Sent to those affected
From: UM DoIT Computer Security
Sent: Tue 5/8/2007 9:46 AM
Subject: Urgent Computer Security Notice from the University
May 8, 2007
Dear University of Missouri Employee,
I am writing to you because on May 3 and May 4, 2007, a database containing the names and Social Security Numbers of certain current and former University staff was accessed by an unknown individual or individuals who gained unauthorized online access to a University computer system. Your name and Social Security Number were included in this disclosure.
We do not know the specific purpose behind this unauthorized access, but evidence indicates that the information was accessed intentionally. The University considers this a serious matter and has notified law enforcement authorities.
Although we have no reason to believe that an unauthorized person is using your personal information, because the database contained your Social Security Number you may want to take steps to avoid possible identity theft. This could include placing a fraud alert on your credit files to let creditors know to contact you before opening new accounts. You can do this by calling any one of the three credit reporting agencies listed below.
You may also wish to check your credit report. You can get a free copy of your credit report at www.annualcreditreport.com or by calling 877-322-8228. When you receive your credit report, look it over carefully for accounts you did not open. Look for inquiries from creditors that you did not initiate and look for personal information, such as home address and Social Security Number, that is not accurate. If you see anything you do not understand, call the credit reporting agency at the telephone number on the report.
If you do find suspicious activity on your credit report, call your local police or sheriff's office and file a police report of identity theft. You should get a copy of the police report in case it is needed to give to creditors to clear up your records. You should also contact the Missouri Attorney General's Identity Theft Hotline at 800-392-8222 and file an Identity Theft Complaint Form with the Attorney General's Office.
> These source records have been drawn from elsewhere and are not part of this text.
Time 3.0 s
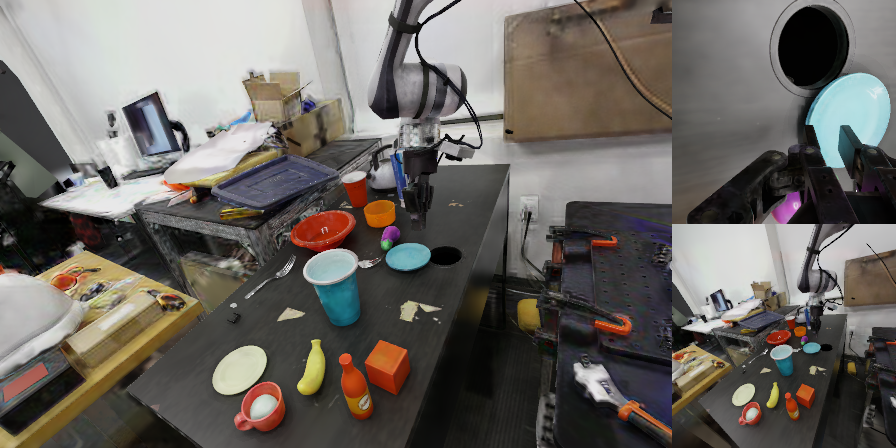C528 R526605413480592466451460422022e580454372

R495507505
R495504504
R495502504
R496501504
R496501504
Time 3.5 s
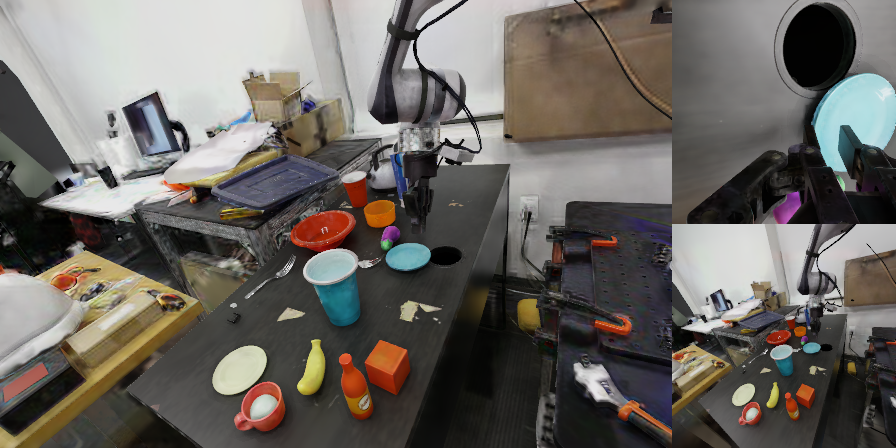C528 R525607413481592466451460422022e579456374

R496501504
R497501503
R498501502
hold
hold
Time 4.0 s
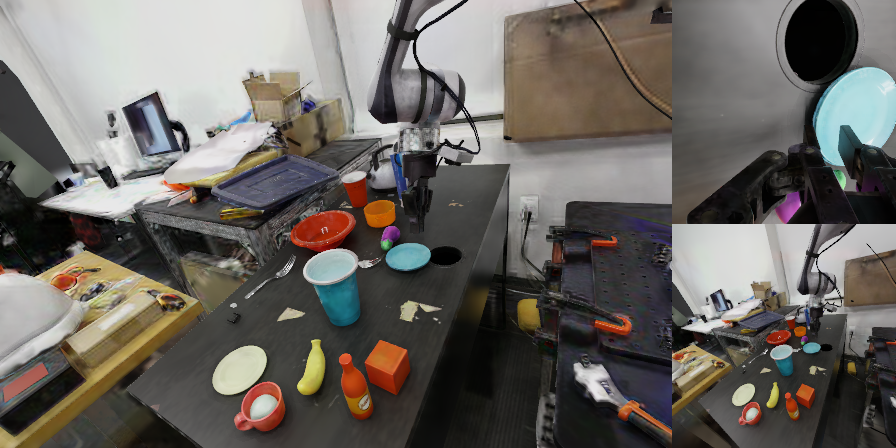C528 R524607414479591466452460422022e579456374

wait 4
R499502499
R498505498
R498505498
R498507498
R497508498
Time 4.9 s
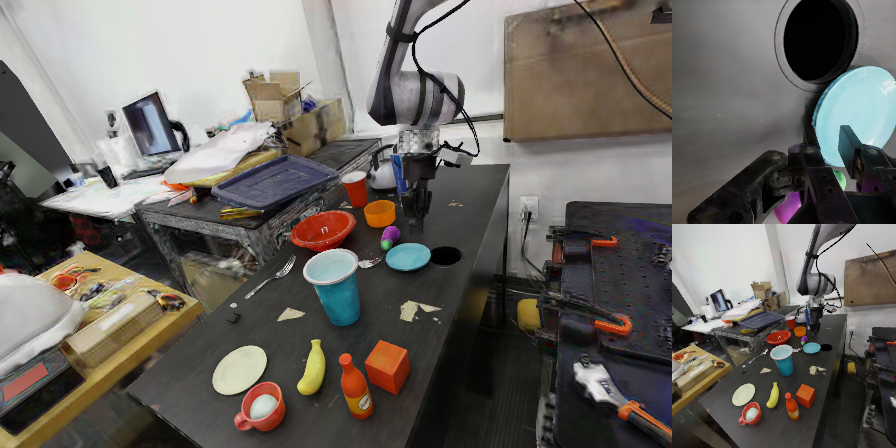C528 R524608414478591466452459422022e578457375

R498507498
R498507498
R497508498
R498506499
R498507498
Even if you do not find any signs of fraud on your reports, you may want to check your credit report every three months for the next year. You can find additional information on the Missouri Attorney General's website at http://www.ago.mo.gov/publications/idtheft.htm, and on the Federal Trade Commission's website on identity theft at http://www.ftc.gov/bcp/edu/microsites/idtheft.
We deeply regret that this occurred and are reviewing systems, applications, and procedures in an attempt to remove the possibility of an event of this nature recurring.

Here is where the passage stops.